Questions about i-voting

1. The voter application displays error message 0x6-23. What went wrong?

If the error message 0x6-23 is displayed, your i-vote has reached the i-ballot box. You can check this by i-voting again – the voter application will show that you have already i-voted.

Most probably the reason for the error message is that your computer has not been set to update the time automatically, and the computer clock is slightly behind the actual time. Even a 5-second difference can cause a problem.

The validity of ID-card certificates is calculated according to the actual time, and this cannot be in the past. Automatic daylight saving time adjustment must be switched on. If daylight saving time has been set manually, the time in the system is wrong.

Adjust the time settings of your computer so that the time would be updated automatically, and try again. The error message will not be shown then and, when you will have cast your i-vote, the voter application will display you the QR-code, which you can use to verify the arrival of your i-vote with the help of a smart device, if you wish.

2. How can I be sure that I am on the right web page and use the correct voter application? 

When you start voting, please type the address yourself, and do not click on links of random web pages that kindly offer to take you to i-voting.

3. Why can’t I download Windows voter application in my work computer? 

The reason may be that for security considerations, your agency or company has prohibited downloading *.exe files in your work computer. Ask for details from the IT specialist of your agency or company.

4. Why is it possible to change my vote at i-voting, but not at voting with a ballot paper? 

The possibility of changing one’s vote is necessary for ensuring the free will of the voter. The possibility of changing protects the voter against influencing of their voting preferences. Influencing would not be effective because the voter can change their decision later either electronically or with a ballot paper in the polling place. 
In the judgment made in 2005, the Supreme Court of Estonia has said the following: “It is clear that in the case of electronic voting in an uncontrolled medium, that is via Internet outside a polling division, it is more difficult for the state to guarantee that voting is free of external influence and secret./../ The Chamber is of the opinion that the possibility to change one’s electronic vote is necessary for guaranteeing the freedom of elections and secrecy of voting.
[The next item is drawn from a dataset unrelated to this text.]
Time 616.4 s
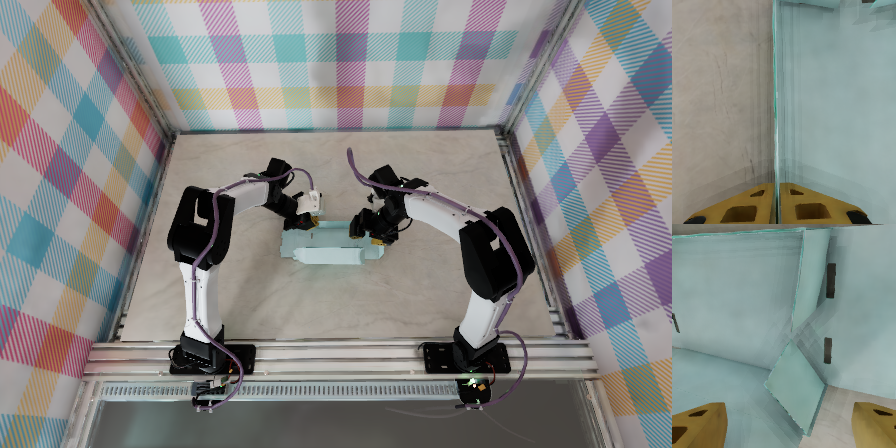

5. Why restrict the time for checking an i-vote?

The purpose of the QR-code is to allow the voter to check immediately after voting whether their i-vote has correctly reached the i-ballot box. The restriction of 15 minutes and up to three checks is meant as a precautionary measure to preserve the secrecy of voting. It means that even if somebody photographs this code or forwards it somewhere, nobody else can use it to view the voter’s decision.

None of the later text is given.